Tais forças eram oriundas das Comunidades Eclesiais de Base20, do movimento sindical, que apesar de incorporar um pequeno número de sindicatos possuía ainda grande força operária. Expressava-se principalmente através de sindicatos como: médicos, dentistas, jornalistas, professores, entre outros, e ainda juntaram-se a estes intelectuais independentes e setores da extrema esquerda. Assim, entre os fundadores do partido encontravam-se lideranças como Cláudio Vereza (CEBs), Gilberto Álvares dos Santos (Movimento Popular, Transporte de Vila Velha), Brice Bragato (CEB’s), Vitor Buaiz (Médicos) Rogério Medeiros (Jornalistas), Agenor da Silva (Sind. Trab. Const. Civil) e Perly Cipriano (Dentistas).
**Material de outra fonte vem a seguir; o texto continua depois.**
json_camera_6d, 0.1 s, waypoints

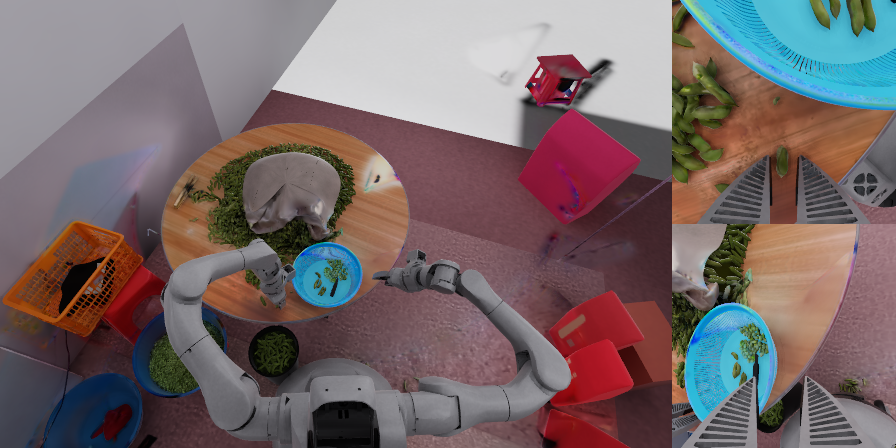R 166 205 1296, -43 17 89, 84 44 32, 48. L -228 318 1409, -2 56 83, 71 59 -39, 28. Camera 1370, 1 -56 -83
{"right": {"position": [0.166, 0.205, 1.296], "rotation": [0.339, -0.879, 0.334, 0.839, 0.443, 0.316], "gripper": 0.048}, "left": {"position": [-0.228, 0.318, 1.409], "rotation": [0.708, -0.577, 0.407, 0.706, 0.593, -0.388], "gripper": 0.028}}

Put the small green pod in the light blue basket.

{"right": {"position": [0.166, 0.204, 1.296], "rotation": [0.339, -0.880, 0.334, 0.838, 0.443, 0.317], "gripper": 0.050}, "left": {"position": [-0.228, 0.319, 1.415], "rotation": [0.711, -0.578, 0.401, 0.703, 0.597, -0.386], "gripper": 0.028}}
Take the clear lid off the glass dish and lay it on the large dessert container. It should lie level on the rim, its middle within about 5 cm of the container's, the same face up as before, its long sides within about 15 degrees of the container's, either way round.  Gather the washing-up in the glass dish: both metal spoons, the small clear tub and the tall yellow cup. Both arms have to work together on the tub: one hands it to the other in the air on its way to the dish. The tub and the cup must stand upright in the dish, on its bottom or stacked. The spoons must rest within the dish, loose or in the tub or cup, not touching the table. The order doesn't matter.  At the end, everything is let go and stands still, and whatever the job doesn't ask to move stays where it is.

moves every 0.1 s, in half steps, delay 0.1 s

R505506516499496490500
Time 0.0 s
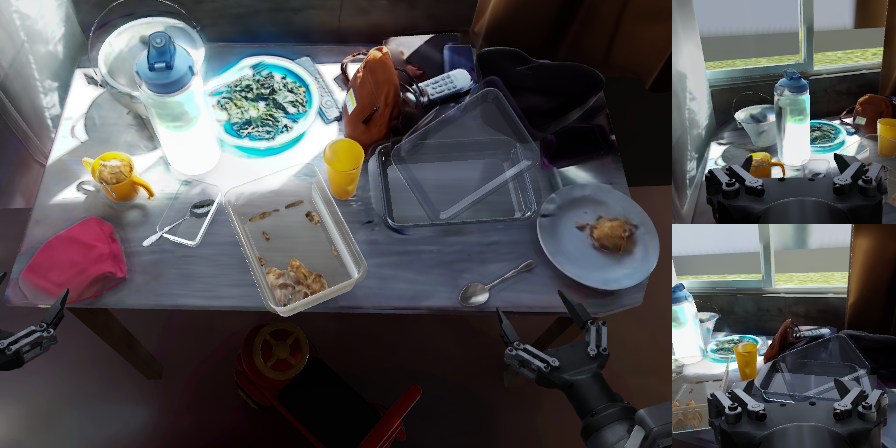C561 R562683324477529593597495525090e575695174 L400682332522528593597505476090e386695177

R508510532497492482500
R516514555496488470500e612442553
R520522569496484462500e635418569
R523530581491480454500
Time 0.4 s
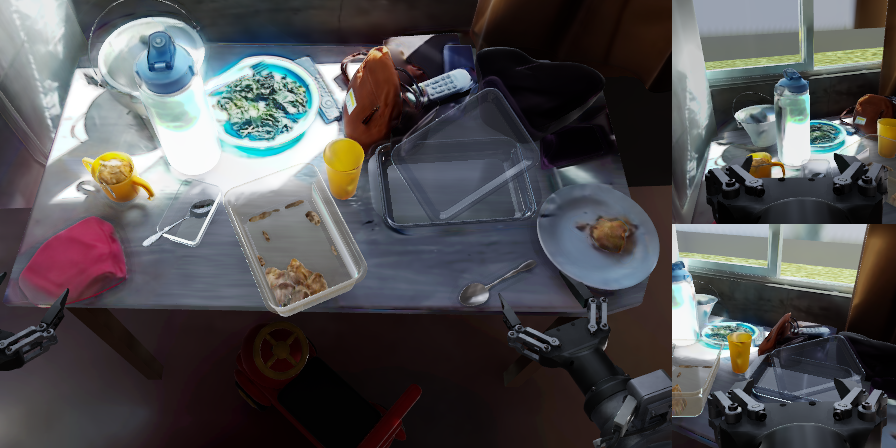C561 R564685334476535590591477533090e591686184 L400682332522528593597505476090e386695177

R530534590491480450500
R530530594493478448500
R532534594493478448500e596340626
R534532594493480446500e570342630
Segundo Vieira (1992, p. 97) a primeira reunião oficial para formação da comissão provisória do partido no Estado foi realizada em 28 de janeiro de 1980. Se integraram ao partido setores de oposições sindicais, da universidade e do movimento estudantil. Foram encarregados pela direção nacional do partido para fundar o PT no estado, o médico Vitor Buaiz e o jornalista Rogério Medeiros. Algumas lideranças sindicais nacionais, entre elas Jacob Bittar (petroleiros) e José Ibrahin (metalúrgicos) vieram contribuir com a tarefa de fundação do novo partido. Logo que obteve o registro no Estado, o PT constituiu comissões diretoras em 14 municípios.